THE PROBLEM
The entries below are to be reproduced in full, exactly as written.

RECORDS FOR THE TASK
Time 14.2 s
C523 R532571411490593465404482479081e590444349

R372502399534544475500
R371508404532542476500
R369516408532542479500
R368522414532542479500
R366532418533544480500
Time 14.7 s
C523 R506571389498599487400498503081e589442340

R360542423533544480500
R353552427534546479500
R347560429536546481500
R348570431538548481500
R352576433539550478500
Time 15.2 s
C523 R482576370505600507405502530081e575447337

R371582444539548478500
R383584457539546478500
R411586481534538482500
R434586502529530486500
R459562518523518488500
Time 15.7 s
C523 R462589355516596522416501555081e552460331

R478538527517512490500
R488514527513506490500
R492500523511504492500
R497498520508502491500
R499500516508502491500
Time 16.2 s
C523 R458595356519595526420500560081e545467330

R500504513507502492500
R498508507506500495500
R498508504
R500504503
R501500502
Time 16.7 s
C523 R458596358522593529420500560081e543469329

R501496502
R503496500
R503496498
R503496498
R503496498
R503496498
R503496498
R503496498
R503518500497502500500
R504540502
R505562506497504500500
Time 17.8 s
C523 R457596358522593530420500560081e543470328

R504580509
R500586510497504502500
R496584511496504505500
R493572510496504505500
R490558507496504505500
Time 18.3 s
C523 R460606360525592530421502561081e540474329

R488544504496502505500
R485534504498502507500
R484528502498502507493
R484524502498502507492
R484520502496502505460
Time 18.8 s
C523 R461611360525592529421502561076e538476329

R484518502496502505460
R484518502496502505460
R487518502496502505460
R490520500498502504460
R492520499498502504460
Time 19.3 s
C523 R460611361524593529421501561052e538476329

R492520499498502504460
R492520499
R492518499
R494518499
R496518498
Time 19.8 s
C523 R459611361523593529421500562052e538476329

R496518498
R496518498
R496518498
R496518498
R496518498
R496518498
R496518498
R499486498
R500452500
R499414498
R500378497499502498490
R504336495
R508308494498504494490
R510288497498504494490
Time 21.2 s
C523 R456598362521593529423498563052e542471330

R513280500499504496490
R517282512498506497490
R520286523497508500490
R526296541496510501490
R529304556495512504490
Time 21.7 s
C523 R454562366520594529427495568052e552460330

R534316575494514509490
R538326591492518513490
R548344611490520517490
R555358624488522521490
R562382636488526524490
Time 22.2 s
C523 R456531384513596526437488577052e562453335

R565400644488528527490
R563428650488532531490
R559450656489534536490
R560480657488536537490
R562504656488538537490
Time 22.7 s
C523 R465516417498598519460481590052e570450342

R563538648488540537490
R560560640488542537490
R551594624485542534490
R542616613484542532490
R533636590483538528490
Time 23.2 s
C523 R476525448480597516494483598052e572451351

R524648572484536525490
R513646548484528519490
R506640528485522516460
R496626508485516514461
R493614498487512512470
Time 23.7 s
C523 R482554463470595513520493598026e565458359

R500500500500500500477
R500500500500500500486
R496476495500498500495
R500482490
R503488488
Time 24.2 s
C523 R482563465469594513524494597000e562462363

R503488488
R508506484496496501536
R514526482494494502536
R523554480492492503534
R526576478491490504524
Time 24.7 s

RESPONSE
Time 14.2 s
C523 R532571411490593465404482479081e590444349

R372502399534544475500
R371508404532542476500
R369516408532542479500
R368522414532542479500
R366532418533544480500
Time 14.7 s
C523 R506571389498599487400498503081e589442340

R360542423533544480500
R353552427534546479500
R347560429536546481500
R348570431538548481500
R352576433539550478500
Time 15.2 s
C523 R482576370505600507405502530081e575447337

R371582444539548478500
R383584457539546478500
R411586481534538482500
R434586502529530486500
R459562518523518488500
Time 15.7 s
C523 R462589355516596522416501555081e552460331

R478538527517512490500
R488514527513506490500
R492500523511504492500
R497498520508502491500
R499500516508502491500
Time 16.2 s
C523 R458595356519595526420500560081e545467330

R500504513507502492500
R498508507506500495500
R498508504
R500504503
R501500502
Time 16.7 s
C523 R458596358522593529420500560081e543469329

R501496502
R503496500
R503496498
R503496498
R503496498
R503496498
R503496498
R503496498
R503518500497502500500
R504540502
R505562506497504500500
Time 17.8 s
C523 R457596358522593530420500560081e543470328

R504580509
R500586510497504502500
R496584511496504505500
R493572510496504505500
R490558507496504505500
Time 18.3 s
C523 R460606360525592530421502561081e540474329

R488544504496502505500
R485534504498502507500
R484528502498502507493
R484524502498502507492
R484520502496502505460
Time 18.8 s
C523 R461611360525592529421502561076e538476329

R484518502496502505460
R484518502496502505460
R487518502496502505460
R490520500498502504460
R492520499498502504460
Time 19.3 s
C523 R460611361524593529421501561052e538476329

R492520499498502504460
R492520499
R492518499
R494518499
R496518498
Time 19.8 s
C523 R459611361523593529421500562052e538476329

R496518498
R496518498
R496518498
R496518498
R496518498
R496518498
R496518498
R499486498
R500452500
R499414498
R500378497499502498490
R504336495
R508308494498504494490
R510288497498504494490
Time 21.2 s
C523 R456598362521593529423498563052e542471330

R513280500499504496490
R517282512498506497490
R520286523497508500490
R526296541496510501490
R529304556495512504490
Time 21.7 s
C523 R454562366520594529427495568052e552460330

R534316575494514509490
R538326591492518513490
R548344611490520517490
R555358624488522521490
R562382636488526524490
Time 22.2 s
C523 R456531384513596526437488577052e562453335

R565400644488528527490
R563428650488532531490
R559450656489534536490
R560480657488536537490
R562504656488538537490
Time 22.7 s
C523 R465516417498598519460481590052e570450342

R563538648488540537490
R560560640488542537490
R551594624485542534490
R542616613484542532490
R533636590483538528490
Time 23.2 s
C523 R476525448480597516494483598052e572451351

R524648572484536525490
R513646548484528519490
R506640528485522516460
R496626508485516514461
R493614498487512512470
Time 23.7 s
C523 R482554463470595513520493598026e565458359

R500500500500500500477
R500500500500500500486
R496476495500498500495
R500482490
R503488488
Time 24.2 s
C523 R482563465469594513524494597000e562462363

R503488488
R508506484496496501536
R514526482494494502536
R523554480492492503534
R526576478491490504524
Time 24.7 s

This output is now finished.